With that stipulation in mind, defenders of the "right" to abortion figure that since a fetus has not yet fully developed the ability to reason, he or she is unable to participate in our tacit social contract. Without that ability to participate (tacitly or otherwise), the fetus doesn't qualify for rights.
This is a fine philosophical argument, but it fails as a legal one. Consider newborn babies, brain damaged, anesthetized, or severely retarded persons - even children as old as one year, none of which exhibit the ability to consider, let alone enter into the implicit social contract. Neither do they exhibit the ability to take on the responsibilities that rights theoretically require. But for some reason, their right to live (i.e., their right not to be killed) continues to exist under the law.
What reason is that? It works out to be our lowest common denominator: human genetics. We start using any other criteria (basing rights on health, intellect, merit, ability, talent, age, sex, income, race, etc.) and we're facing the proverbial slippery slope with well-waxed skis on our national feet.
The bottom line is this: under the law, our rights continue to exist even when our human traits aren't manifest, or when our sublime motivation of self interest (predicating our tacit agreement to the social contract) is not borne out by our own actions. Sentience, reason, and self-interest are reduced to chicken scratches when considering the basic human rights. As long as we're human, and haven't criminally violated the social contract in such a way that forfeits it, our legal right to keep on living is assured.

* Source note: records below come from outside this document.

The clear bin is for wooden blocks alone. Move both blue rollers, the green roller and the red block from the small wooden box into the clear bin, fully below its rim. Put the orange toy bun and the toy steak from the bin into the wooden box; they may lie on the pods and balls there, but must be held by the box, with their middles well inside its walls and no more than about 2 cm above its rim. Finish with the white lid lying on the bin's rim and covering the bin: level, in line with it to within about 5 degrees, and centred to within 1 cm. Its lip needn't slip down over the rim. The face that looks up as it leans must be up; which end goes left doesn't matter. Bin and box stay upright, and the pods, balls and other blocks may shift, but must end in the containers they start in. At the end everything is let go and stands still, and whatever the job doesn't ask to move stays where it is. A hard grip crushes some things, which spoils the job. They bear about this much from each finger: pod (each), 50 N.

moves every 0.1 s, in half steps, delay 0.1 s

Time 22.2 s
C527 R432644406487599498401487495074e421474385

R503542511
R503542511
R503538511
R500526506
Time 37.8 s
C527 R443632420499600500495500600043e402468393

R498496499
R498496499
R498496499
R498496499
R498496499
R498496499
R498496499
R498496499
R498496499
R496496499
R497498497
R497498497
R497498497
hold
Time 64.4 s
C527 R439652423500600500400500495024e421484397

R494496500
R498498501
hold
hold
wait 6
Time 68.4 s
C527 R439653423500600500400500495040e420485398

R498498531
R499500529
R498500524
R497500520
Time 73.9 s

I don't think the fetus is particularly cute or cuddly, and I don't revere the condition of pregnancy. When I ask myself if the fetus has rights, I'm looking for an answer devoid of romanticism, sentimentalism, emotionalism or religious justification. So does the fetus have rights? If we're consistent, it ought to. Constitutional rights can't be granted or denied, they are presumed to exist for all human beings. H-U-M-A-N beings. That our federal justice system fails to recognize the rights of our youngest constituency is only a 20th century loophole paving the way for age-based discrimination. That, and it satisfies nicely my definition of "hypocrisy."